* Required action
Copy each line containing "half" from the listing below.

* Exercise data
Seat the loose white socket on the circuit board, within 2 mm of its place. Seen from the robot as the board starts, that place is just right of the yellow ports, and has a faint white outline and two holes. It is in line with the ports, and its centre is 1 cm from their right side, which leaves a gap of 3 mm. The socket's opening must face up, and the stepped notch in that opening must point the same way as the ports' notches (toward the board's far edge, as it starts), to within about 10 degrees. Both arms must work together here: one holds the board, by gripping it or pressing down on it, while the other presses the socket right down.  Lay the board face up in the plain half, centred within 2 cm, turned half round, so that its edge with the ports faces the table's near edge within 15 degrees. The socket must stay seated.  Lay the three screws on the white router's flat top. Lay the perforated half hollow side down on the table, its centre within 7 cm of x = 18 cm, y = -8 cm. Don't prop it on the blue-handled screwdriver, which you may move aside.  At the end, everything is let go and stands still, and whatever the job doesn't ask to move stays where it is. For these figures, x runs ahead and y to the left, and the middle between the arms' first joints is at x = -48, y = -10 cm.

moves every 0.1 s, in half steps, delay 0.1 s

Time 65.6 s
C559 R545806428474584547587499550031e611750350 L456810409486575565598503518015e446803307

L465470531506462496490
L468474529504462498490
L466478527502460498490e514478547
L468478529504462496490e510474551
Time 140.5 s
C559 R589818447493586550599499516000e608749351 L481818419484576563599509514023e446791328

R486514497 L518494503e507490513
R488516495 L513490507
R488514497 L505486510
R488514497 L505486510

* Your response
Seat the loose white socket on the circuit board, within 2 mm of its place. Seen from the robot as the board starts, that place is just right of the yellow ports, and has a faint white outline and two holes. It is in line with the ports, and its centre is 1 cm from their right side, which leaves a gap of 3 mm. The socket's opening must face up, and the stepped notch in that opening must point the same way as the ports' notches (toward the board's far edge, as it starts), to within about 10 degrees. Both arms must work together here: one holds the board, by gripping it or pressing down on it, while the other presses the socket right down.  Lay the board face up in the plain half, centred within 2 cm, turned half round, so that its edge with the ports faces the table's near edge within 15 degrees. The socket must stay seated.  Lay the three screws on the white router's flat top. Lay the perforated half hollow side down on the table, its centre within 7 cm of x = 18 cm, y = -8 cm. Don't prop it on the blue-handled screwdriver, which you may move aside.  At the end, everything is let go and stands still, and whatever the job doesn't ask to move stays where it is. For these figures, x runs ahead and y to the left, and the middle between the arms' first joints is at x = -48, y = -10 cm.
moves every 0.1 s, in half steps, delay 0.1 s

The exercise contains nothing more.